Hello, Mr. Offerman

When I was in wood shop in 7th grade, we had to make a grasshopper with wheels. Its legs were attached to the back set of wheels and were supposed to go up and down (similar mechanism to a steam engine) as the wheel turned. The teacher didn’t put any gap between the leg and the wheel edges, so they rubbed. The wheel wouldn’t turn and the leg wouldn’t jump. I added a 1/4-in gap and mine was the only one that worked in the class. I got a “B” because I didn’t follow the spec sheet.

I’m a refugee from academia and have started the Low Tech Institute. We’re in southern Wisconsin, just south of Madison in a town called Cooksville. Or we will be in mid-April when we move into our permanent location. We’ll have lots of projects going on, both research and educational: a big garden, animals, bees, orchard, learning workshops, and experimental designs. We’re retrofitting our 1852 house with an experimental solar heating system of my own design and build. We do most stuff using elbow grease as “peak elbow grease” is farther off than “peak oil.”

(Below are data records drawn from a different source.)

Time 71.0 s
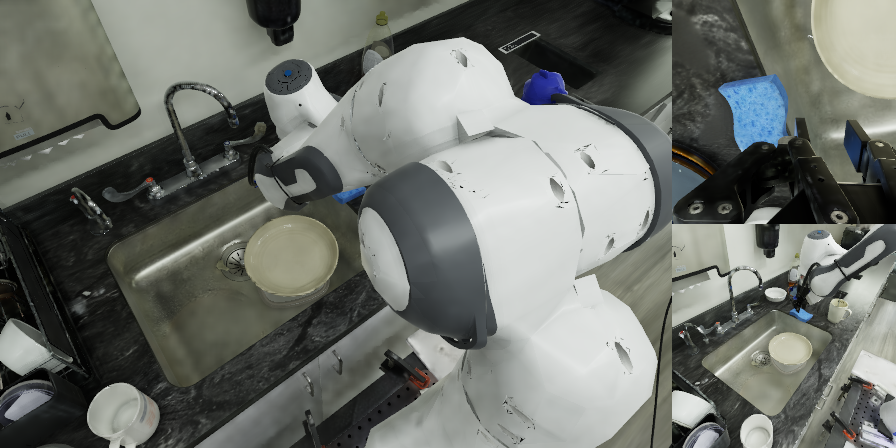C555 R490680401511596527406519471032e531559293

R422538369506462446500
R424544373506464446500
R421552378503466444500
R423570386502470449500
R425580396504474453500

If you’re ever in the area. Stop by. We can have dinner that will include either fish from the nearby Badfish River, venison from last winter’s hunt, or one of our chickens. Oh, and lots of stuff from the garden. Seriously.

In the mean time. If you’re interested in meat, I did a podcast discussing my thoughts here. But who wants to hear ideas similar to their own? I also write, but not as humorously as yourself.